If you’re still using file_column, as I am for a few things, then this one might bite you. The simplest solution, I think, is to migrate to attachment_fu. The file system store for attachment_fu implements file name based hashing, and the s3 and database stores don’t suffer from the problem at all. Also, the way in which attachment_fu handles pluggable storage classes means that you could also slip in your own custom storage system later without having to change the way that you use attachment_fu in your models.
If you’re thinking of making the switch, here’s an article I wrote on migrating from file column to attachment_fu.
RMagick Memory Leaks
RMagick is really handy, and so just about every rails image handling tutorial on the internet recommends it’s use. I’m using it all over the place. My advice to you, is don’t ever do this. It turns out that RMagick leaks memory every time it manipulates an image. I haven’t measured the amount myself, but I’m told it’s quite a bit. Certainly I’ve been having resource consumption problems with scripts using RMagick heavily. So, say goodbye to it.
DHH recommended just using the image magick binaries manually. That’s basically a good idea, but a slightly easier way of doing that is to use the mini_magick gem. Mini magick provides a ruby API, but under the hood it just calls the image magick command line tools. Attachment_fu comes with a mini magic processor, so you can just add ”:processor => :MiniMagick” to your call to has_attachment and you’re in business. Khamsouk Souvanlasy wrote a good tutorial on using mini_magick with acts_as_attachment.
Cropping
The one thing I noticed in using attachment_fu instead of file column is that file column resizes images and crops them nicelly, the way that you would expect. By default, attachment_fu tends to stretch them. This has been covered better by other people, so I just want to mention it because stretching is almost certainly what you want, and until Rick fixes it, I’d suggest making a small change to the plugin yourself. There are a number of articles on the subject, but I think the best one is probably over at toolman tim’s blog.

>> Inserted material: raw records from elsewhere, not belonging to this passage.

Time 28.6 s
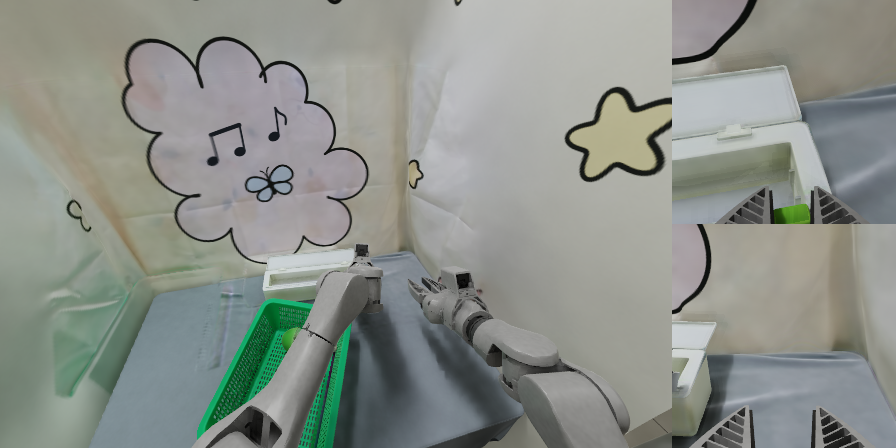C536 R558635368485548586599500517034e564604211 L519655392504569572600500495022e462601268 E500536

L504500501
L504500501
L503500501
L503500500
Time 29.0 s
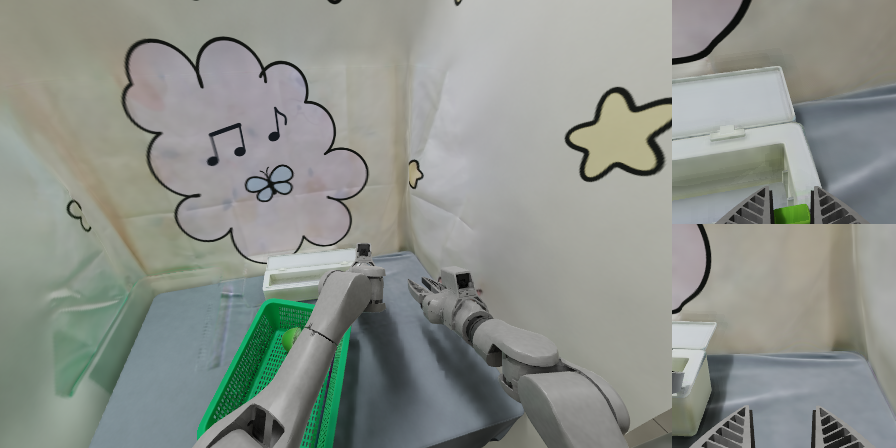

Don’t just go with Tim’s solution though, have a look at the comments, and you will find options for the different image processesors. I used “labrat’s” suggested fix for mini magick (paste here)
Amazon S3
Amazon S3 appears to be a great solution for handling user generated images, and I’m starting to use it a fair bit. One word of warning however, is that I’ve already started to encounter an occasional communication error with amazon, as discussed in this thread and I don’t yet know how serious it is or how easily fixed. I’ll post some more on this subject when I’m better informed.
Migrating from file_column to attatchment_fu
Posted by Craig Ambrose on September 09, 2007 at 03:25 AM
About a year ago, file_column was one of the most popular plugin for storing files, particularly images, in rails applications. These days, the most popular plugin is Rick Olsen’s attachment_fu.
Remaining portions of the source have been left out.